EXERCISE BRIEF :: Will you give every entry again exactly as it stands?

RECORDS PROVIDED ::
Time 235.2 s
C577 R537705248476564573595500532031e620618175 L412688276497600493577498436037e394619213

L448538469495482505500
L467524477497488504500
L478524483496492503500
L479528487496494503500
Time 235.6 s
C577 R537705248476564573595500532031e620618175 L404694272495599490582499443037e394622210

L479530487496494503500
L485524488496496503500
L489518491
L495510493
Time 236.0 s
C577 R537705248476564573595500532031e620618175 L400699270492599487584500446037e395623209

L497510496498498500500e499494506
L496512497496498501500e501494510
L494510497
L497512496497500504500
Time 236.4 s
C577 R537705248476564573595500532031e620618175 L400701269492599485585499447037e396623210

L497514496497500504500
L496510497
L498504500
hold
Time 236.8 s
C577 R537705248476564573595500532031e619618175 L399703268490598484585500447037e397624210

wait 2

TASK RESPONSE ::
Time 235.2 s
C577 R537705248476564573595500532031e620618175 L412688276497600493577498436037e394619213

L448538469495482505500
L467524477497488504500
L478524483496492503500
L479528487496494503500
Time 235.6 s
C577 R537705248476564573595500532031e620618175 L404694272495599490582499443037e394622210

L479530487496494503500
L485524488496496503500
L489518491
L495510493
Time 236.0 s
C577 R537705248476564573595500532031e620618175 L400699270492599487584500446037e395623209

L497510496498498500500e499494506
L496512497496498501500e501494510
L494510497
L497512496497500504500
Time 236.4 s
C577 R537705248476564573595500532031e620618175 L400701269492599485585499447037e396623210

L497514496497500504500
L496510497
L498504500
hold
Time 236.8 s
C577 R537705248476564573595500532031e619618175 L399703268490598484585500447037e397624210

wait 2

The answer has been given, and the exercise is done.